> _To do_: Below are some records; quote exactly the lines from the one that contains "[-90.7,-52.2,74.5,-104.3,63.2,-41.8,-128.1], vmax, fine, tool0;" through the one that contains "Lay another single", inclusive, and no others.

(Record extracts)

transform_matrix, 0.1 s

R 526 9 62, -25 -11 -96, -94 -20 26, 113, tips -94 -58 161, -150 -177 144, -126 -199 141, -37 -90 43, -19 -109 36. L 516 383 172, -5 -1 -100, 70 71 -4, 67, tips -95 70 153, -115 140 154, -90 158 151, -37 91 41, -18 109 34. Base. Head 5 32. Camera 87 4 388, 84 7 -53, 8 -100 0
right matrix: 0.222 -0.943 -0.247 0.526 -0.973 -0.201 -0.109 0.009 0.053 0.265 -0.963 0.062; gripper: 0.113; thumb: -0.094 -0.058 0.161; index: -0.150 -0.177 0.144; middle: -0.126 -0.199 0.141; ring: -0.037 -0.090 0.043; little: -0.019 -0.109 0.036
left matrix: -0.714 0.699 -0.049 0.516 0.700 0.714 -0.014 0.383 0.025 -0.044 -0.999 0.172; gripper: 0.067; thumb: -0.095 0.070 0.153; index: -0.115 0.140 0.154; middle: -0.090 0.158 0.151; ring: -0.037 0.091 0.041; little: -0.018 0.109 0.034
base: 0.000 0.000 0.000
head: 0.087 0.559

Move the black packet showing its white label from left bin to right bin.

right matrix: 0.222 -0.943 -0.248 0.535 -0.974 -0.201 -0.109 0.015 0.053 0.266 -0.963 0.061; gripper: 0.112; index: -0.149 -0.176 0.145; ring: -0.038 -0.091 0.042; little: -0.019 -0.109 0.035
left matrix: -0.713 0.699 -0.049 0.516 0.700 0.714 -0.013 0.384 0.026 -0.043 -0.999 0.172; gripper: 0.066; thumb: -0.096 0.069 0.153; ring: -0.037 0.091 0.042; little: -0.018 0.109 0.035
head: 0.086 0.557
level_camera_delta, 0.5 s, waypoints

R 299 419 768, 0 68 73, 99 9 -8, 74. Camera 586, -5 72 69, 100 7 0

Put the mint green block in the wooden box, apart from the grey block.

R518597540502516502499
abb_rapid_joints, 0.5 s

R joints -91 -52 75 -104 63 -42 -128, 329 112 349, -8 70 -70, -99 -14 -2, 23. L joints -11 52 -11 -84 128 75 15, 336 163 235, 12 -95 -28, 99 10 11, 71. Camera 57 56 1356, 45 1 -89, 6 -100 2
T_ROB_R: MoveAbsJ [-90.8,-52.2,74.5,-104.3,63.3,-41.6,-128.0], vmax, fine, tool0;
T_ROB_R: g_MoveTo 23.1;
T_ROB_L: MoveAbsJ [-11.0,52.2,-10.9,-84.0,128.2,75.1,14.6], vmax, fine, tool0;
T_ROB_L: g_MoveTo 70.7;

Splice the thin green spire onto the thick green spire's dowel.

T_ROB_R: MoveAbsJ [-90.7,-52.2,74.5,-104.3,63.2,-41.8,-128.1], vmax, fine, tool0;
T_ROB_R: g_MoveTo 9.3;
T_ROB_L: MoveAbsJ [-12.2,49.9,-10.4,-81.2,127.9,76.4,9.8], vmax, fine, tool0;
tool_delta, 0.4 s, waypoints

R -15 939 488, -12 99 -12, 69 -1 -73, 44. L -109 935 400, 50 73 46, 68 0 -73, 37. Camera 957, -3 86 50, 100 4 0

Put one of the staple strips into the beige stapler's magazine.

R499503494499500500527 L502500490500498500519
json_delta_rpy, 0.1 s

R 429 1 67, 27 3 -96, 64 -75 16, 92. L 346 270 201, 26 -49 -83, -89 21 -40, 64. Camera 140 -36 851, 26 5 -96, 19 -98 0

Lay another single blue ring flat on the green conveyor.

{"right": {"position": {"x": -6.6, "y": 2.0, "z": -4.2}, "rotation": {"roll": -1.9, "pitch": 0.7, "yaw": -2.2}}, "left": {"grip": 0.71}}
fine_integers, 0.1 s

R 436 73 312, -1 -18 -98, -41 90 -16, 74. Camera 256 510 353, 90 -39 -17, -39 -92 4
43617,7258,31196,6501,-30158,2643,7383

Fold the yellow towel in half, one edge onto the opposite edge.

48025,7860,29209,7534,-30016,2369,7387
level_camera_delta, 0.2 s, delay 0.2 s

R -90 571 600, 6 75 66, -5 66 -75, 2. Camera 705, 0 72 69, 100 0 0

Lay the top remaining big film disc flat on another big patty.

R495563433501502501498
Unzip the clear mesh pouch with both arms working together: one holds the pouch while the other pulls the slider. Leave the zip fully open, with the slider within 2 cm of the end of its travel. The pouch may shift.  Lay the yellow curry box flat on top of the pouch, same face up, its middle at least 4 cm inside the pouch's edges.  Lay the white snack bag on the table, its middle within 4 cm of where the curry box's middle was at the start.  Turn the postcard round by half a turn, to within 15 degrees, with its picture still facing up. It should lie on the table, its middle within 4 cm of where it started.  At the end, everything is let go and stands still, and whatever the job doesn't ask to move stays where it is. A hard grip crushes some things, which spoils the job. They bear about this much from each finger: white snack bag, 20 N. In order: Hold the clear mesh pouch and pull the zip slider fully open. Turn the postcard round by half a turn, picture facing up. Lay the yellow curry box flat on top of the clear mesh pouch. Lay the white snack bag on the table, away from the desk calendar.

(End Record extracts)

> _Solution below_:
T_ROB_R: MoveAbsJ [-90.7,-52.2,74.5,-104.3,63.2,-41.8,-128.1], vmax, fine, tool0;
T_ROB_R: g_MoveTo 9.3;
T_ROB_L: MoveAbsJ [-12.2,49.9,-10.4,-81.2,127.9,76.4,9.8], vmax, fine, tool0;
tool_delta, 0.4 s, waypoints

R -15 939 488, -12 99 -12, 69 -1 -73, 44. L -109 935 400, 50 73 46, 68 0 -73, 37. Camera 957, -3 86 50, 100 4 0

Put one of the staple strips into the beige stapler's magazine.

R499503494499500500527 L502500490500498500519
json_delta_rpy, 0.1 s

R 429 1 67, 27 3 -96, 64 -75 16, 92. L 346 270 201, 26 -49 -83, -89 21 -40, 64. Camera 140 -36 851, 26 5 -96, 19 -98 0

Lay another single blue ring flat on the green conveyor.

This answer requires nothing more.